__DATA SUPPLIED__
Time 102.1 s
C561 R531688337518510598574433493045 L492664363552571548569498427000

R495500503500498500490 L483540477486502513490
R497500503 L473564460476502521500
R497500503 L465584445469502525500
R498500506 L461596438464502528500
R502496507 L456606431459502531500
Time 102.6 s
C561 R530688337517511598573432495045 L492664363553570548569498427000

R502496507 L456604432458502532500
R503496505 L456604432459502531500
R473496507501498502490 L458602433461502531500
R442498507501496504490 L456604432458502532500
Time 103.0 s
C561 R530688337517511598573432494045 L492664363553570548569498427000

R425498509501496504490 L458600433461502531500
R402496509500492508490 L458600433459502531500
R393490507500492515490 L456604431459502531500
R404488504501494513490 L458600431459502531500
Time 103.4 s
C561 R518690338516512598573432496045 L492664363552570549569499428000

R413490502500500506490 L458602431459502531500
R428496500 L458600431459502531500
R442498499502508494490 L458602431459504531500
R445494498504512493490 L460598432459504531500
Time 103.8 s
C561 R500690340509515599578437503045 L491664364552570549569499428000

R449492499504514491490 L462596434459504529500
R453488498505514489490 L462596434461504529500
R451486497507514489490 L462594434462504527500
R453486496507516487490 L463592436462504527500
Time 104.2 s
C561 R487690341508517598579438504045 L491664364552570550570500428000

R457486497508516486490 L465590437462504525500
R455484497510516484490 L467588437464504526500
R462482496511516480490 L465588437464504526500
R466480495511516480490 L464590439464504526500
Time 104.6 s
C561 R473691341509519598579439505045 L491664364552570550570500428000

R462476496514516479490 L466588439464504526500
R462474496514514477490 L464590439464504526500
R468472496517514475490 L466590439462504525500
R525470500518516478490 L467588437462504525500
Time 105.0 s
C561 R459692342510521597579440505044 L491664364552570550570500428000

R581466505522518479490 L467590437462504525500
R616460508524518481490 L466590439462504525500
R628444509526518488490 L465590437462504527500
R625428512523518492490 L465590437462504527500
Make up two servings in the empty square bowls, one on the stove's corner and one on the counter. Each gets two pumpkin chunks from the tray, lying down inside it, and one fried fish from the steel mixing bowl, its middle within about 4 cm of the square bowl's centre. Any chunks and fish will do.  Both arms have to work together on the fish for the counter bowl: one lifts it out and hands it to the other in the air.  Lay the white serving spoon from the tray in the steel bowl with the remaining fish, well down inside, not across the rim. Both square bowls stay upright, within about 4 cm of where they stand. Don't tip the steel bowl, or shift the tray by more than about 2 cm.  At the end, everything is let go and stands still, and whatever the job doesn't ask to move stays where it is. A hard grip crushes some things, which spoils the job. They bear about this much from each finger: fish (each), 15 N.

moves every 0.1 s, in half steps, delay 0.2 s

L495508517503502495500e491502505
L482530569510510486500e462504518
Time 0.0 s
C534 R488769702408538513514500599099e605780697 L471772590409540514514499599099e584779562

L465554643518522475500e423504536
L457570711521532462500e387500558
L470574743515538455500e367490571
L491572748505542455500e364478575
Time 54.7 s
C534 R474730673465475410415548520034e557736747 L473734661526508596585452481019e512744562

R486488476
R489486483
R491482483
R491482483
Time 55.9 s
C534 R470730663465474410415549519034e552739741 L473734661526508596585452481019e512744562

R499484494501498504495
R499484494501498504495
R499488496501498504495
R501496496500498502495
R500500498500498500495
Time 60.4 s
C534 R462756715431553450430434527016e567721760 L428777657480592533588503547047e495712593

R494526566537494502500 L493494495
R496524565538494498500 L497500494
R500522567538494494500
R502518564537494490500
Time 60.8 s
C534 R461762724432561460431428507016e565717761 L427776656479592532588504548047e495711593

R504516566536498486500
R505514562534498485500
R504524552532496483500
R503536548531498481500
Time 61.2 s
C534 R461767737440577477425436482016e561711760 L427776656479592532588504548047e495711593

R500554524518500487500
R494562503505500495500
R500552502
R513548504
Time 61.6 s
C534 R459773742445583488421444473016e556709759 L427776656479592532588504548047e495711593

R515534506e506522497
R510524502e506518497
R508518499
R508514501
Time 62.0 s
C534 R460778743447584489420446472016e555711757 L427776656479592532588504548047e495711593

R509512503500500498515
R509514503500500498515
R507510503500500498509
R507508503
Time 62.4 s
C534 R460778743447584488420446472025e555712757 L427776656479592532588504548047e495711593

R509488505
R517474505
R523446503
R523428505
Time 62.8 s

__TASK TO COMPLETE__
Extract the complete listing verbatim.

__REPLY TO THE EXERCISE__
Time 102.1 s
C561 R531688337518510598574433493045 L492664363552571548569498427000

R495500503500498500490 L483540477486502513490
R497500503 L473564460476502521500
R497500503 L465584445469502525500
R498500506 L461596438464502528500
R502496507 L456606431459502531500
Time 102.6 s
C561 R530688337517511598573432495045 L492664363553570548569498427000

R502496507 L456604432458502532500
R503496505 L456604432459502531500
R473496507501498502490 L458602433461502531500
R442498507501496504490 L456604432458502532500
Time 103.0 s
C561 R530688337517511598573432494045 L492664363553570548569498427000

R425498509501496504490 L458600433461502531500
R402496509500492508490 L458600433459502531500
R393490507500492515490 L456604431459502531500
R404488504501494513490 L458600431459502531500
Time 103.4 s
C561 R518690338516512598573432496045 L492664363552570549569499428000

R413490502500500506490 L458602431459502531500
R428496500 L458600431459502531500
R442498499502508494490 L458602431459504531500
R445494498504512493490 L460598432459504531500
Time 103.8 s
C561 R500690340509515599578437503045 L491664364552570549569499428000

R449492499504514491490 L462596434459504529500
R453488498505514489490 L462596434461504529500
R451486497507514489490 L462594434462504527500
R453486496507516487490 L463592436462504527500
Time 104.2 s
C561 R487690341508517598579438504045 L491664364552570550570500428000

R457486497508516486490 L465590437462504525500
R455484497510516484490 L467588437464504526500
R462482496511516480490 L465588437464504526500
R466480495511516480490 L464590439464504526500
Time 104.6 s
C561 R473691341509519598579439505045 L491664364552570550570500428000

R462476496514516479490 L466588439464504526500
R462474496514514477490 L464590439464504526500
R468472496517514475490 L466590439462504525500
R525470500518516478490 L467588437462504525500
Time 105.0 s
C561 R459692342510521597579440505044 L491664364552570550570500428000

R581466505522518479490 L467590437462504525500
R616460508524518481490 L466590439462504525500
R628444509526518488490 L465590437462504527500
R625428512523518492490 L465590437462504527500
Make up two servings in the empty square bowls, one on the stove's corner and one on the counter. Each gets two pumpkin chunks from the tray, lying down inside it, and one fried fish from the steel mixing bowl, its middle within about 4 cm of the square bowl's centre. Any chunks and fish will do.  Both arms have to work together on the fish for the counter bowl: one lifts it out and hands it to the other in the air.  Lay the white serving spoon from the tray in the steel bowl with the remaining fish, well down inside, not across the rim. Both square bowls stay upright, within about 4 cm of where they stand. Don't tip the steel bowl, or shift the tray by more than about 2 cm.  At the end, everything is let go and stands still, and whatever the job doesn't ask to move stays where it is. A hard grip crushes some things, which spoils the job. They bear about this much from each finger: fish (each), 15 N.

moves every 0.1 s, in half steps, delay 0.2 s

L495508517503502495500e491502505
L482530569510510486500e462504518
Time 0.0 s
C534 R488769702408538513514500599099e605780697 L471772590409540514514499599099e584779562

L465554643518522475500e423504536
L457570711521532462500e387500558
L470574743515538455500e367490571
L491572748505542455500e364478575
Time 54.7 s
C534 R474730673465475410415548520034e557736747 L473734661526508596585452481019e512744562

R486488476
R489486483
R491482483
R491482483
Time 55.9 s
C534 R470730663465474410415549519034e552739741 L473734661526508596585452481019e512744562

R499484494501498504495
R499484494501498504495
R499488496501498504495
R501496496500498502495
R500500498500498500495
Time 60.4 s
C534 R462756715431553450430434527016e567721760 L428777657480592533588503547047e495712593

R494526566537494502500 L493494495
R496524565538494498500 L497500494
R500522567538494494500
R502518564537494490500
Time 60.8 s
C534 R461762724432561460431428507016e565717761 L427776656479592532588504548047e495711593

R504516566536498486500
R505514562534498485500
R504524552532496483500
R503536548531498481500
Time 61.2 s
C534 R461767737440577477425436482016e561711760 L427776656479592532588504548047e495711593

R500554524518500487500
R494562503505500495500
R500552502
R513548504
Time 61.6 s
C534 R459773742445583488421444473016e556709759 L427776656479592532588504548047e495711593

R515534506e506522497
R510524502e506518497
R508518499
R508514501
Time 62.0 s
C534 R460778743447584489420446472016e555711757 L427776656479592532588504548047e495711593

R509512503500500498515
R509514503500500498515
R507510503500500498509
R507508503
Time 62.4 s
C534 R460778743447584488420446472025e555712757 L427776656479592532588504548047e495711593

R509488505
R517474505
R523446503
R523428505
Time 62.8 s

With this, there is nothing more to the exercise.